Malevolent Arugula (Alfred, Lord Sotosyn), Tuesday, 15 November 2022 14:24 (three years ago)

Happy 80th to Marty

omar little, Friday, 18 November 2022 01:52 (three years ago)

after hours

ciderpress, Friday, 18 November 2022 03:38 (three years ago)

Happy 80th. Dude's a treasure.

SQUIRREL MEAT!! (Capitaine Jay Vee), Friday, 18 November 2022 15:48 (three years ago)

I may not love many of his recent movies, but I love his opinion on what aren't movies

ex-McKinsey wonk who looks like a human version of a rat (Eric H.), Friday, 18 November 2022 16:04 (three years ago)

Dumb poll result, Casino is so much better than GoodFellas

G. D’Arcy Cheesewright (silby), Friday, 18 November 2022 16:15 (three years ago)

and The Age of Innocence not earning any points is a rank embarrassment.

Malevolent Arugula (Alfred, Lord Sotosyn), Friday, 18 November 2022 16:27 (three years ago)

Casino rules, it’s true. These days it’s top 5 of his for me (so is Goodfellas tho.)

omar little, Friday, 18 November 2022 16:30 (three years ago)

xp ditto The Last Temptation of Christ and Alice Doesn't Live Here Anymore and New York, New York, all of which I prefer to f'n The Aviator

ex-McKinsey wonk who looks like a human version of a rat (Eric H.), Friday, 18 November 2022 16:55 (three years ago)

and The Age of Innocence not earning any points is a rank embarrassment.

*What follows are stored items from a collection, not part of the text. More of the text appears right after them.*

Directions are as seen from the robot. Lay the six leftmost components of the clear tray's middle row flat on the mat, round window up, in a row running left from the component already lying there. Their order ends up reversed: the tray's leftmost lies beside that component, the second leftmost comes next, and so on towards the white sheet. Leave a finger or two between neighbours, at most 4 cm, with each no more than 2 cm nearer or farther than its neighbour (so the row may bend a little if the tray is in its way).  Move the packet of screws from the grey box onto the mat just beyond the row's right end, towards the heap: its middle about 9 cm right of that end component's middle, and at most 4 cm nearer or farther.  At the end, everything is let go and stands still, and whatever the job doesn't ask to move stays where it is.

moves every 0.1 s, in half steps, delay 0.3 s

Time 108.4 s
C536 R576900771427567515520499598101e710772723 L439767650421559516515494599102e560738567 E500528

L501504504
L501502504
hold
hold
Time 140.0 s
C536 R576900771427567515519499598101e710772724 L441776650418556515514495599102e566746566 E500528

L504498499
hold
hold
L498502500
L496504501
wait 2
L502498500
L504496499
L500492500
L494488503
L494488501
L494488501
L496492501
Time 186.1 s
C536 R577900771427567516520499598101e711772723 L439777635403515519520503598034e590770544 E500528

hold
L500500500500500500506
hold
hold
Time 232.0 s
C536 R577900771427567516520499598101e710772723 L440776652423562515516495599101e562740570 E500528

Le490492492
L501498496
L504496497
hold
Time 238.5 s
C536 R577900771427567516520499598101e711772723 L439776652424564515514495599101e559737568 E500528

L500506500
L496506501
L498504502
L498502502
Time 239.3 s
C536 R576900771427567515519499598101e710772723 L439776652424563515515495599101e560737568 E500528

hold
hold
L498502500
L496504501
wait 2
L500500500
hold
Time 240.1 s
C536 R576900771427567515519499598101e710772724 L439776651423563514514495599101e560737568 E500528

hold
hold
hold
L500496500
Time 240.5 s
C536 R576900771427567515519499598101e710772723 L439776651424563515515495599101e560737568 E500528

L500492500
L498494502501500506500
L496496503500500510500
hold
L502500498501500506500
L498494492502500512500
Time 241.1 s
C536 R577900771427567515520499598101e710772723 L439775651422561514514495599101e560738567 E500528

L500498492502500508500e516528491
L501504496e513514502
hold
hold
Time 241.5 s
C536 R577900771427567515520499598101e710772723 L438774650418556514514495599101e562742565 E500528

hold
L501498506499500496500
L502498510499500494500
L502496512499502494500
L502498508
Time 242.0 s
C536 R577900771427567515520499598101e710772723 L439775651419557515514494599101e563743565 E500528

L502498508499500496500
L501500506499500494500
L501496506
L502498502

I could see complaining about a really low finish for Age of Innocence in a ranked poll--I wouldn't, but I can see where someone might--but this is #1-or-nothing poll. There are maybe six or seven #1 votes that make sense to me for Scorsese, and that isn't one of them. (Nor are four or five of the films that did get votes.)